Cockfighters of American Civil War: General Orlando B. Willcox, John Morrissey etc.


Memorial Day is a United States federal holiday which occurs every year on the final Monday of May. Memorial Day is a day of remembering the men and women who died while serving in the United States Armed Forces.

Formerly known as Decoration Day, it originated after the American Civil War to commemorate the Union and Confederate soldiers who died in the Civil War.

By the 20th century, Memorial Day had been extended to honor all Americans who have died while in the military service. It typically marks the start of the summer vacation season, while Labor Day marks its end.

– Gameness til the End

General Willcox headquarters Petersburg Virginia August 1864 (Photo By David Knox)
General Willcox headquarters Petersburg Virginia August 1864 (Photo By David Knox)

Orlando B. Willcox

Orlando Bolivar Willcox (April 16, 1823 – May 11, 1907) was an American soldier who served as a general in the Union Army during the American Civil War.

When the Civil War began, Willcox was practicing law in Detroit. He was appointed colonel of the 1st Michigan Volunteer Infantry. He was wounded and captured in the First Battle of Bull Run (First Manassas) while in command of a brigade in Maj. Gen. Samuel P. Heintzelman’s division. He later received the Medal of Honor in 1895 for “most distinguished gallantry” during the battle.

After his release and exchange more than a year later, on August 19, 1862, President Abraham Lincoln appointed Willcox a brigadier general of volunteers, to rank from July 1, 1861. The President had to submit the nomination three times, the last on March 7, 1863, before the U.S. Senate finally confirmed the appointment on March 11, 1863. Willcox commanded the 1st Division of Maj. Gen. Ambrose Burnside’s IX Corps in 1862. He led the division at the Battle of Antietam and the corps at the Battle of Fredericksburg.

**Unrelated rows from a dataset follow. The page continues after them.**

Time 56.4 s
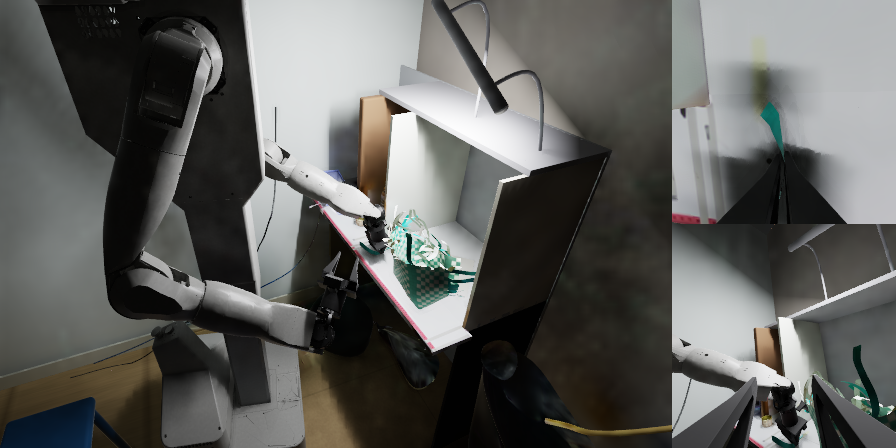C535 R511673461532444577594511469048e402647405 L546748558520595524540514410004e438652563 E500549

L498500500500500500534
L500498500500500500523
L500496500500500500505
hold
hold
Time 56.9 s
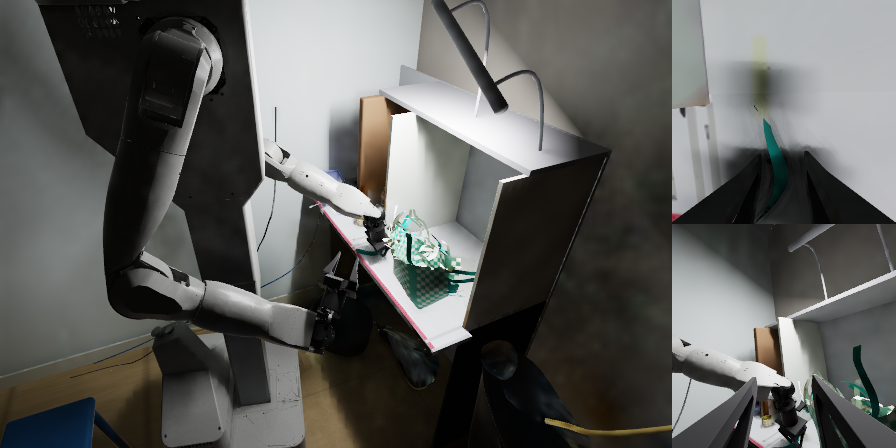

During the 1863 draft riots, Willcox commanded the District of Indiana and Michigan. He again led a division at Knoxville and during Lt. Gen.Ulysses S. Grant’s Overland Campaign. On December 12, 1864, President Abraham Lincoln nominated Willcox for appointment to the brevet grade of major general of volunteers to rank from August 1, 1864, and the U.S. Senate confirmed the appointment on April 14, 1865. Following the Siege of Petersburg, he led the first troops to enter Petersburg, Virginia, before ending the war serving in North Carolina. He was mustered out of the volunteers on January 15, 1866.

Cock Fighting in the City.

Filed Under Civil War

January 22, 1861, The Charleston Mercury

Yesterday afternoon, the vicinity of Luff, in Harlem lane, presented an animated spectacle. Dozens of carriages were driven up, well dressed gentlemen sprang out and passed into the barroom, where some two or three hundred equally respectable in appearance were collected. Among the party there were several members of the common council, a prominent government official, several Wall street financiers and numbers of well known local politicians. John Morrissey, Dad Cunningham and others of that class made up a small party of the muscular fraternity. Of these, however, there were but few. The reason of this promiscuous gathering was the announcement that a choice lot of New York and Troy fowls were to contend for a purse of $3,000 – Morrissey backing one side, and, it was said, a member of the city government the other.

The tickets of admission to the pit were $3, and though considered a high price every seat was occupied, nearly $900 being received for entrances alone. Morrissey, during some unavoidable delay in preparing the fowls, came into the pit and announced that his lot were affected by sickness and that in consequence $2,600 he had bet outside was withdrawn, but the fight would go on as thirty eight out of the forty two entered were found to be in good condition. Then there was more delay, and why could not be imagined, until Captain Porter, of the Twelfth ward police, came into the pit and announced that there would be no fight that afternoon.

The disappointment of the fancy can better be imagined than described, but nevertheless, no ill feeling was manifested towards the captain, who was said to have simply obeyed orders form the police headquarters. This match has caused more excitement in sporting circles than any other of a similar character which has been made in years past. A sporting man present estimated that the persons at Luffy’s yesterday were interested in the result to the extent of at least $20,000.

The question may be fairly asked; was this match the cause of an adjournment of the board of Aldermen last evening because of the absence of a quorum?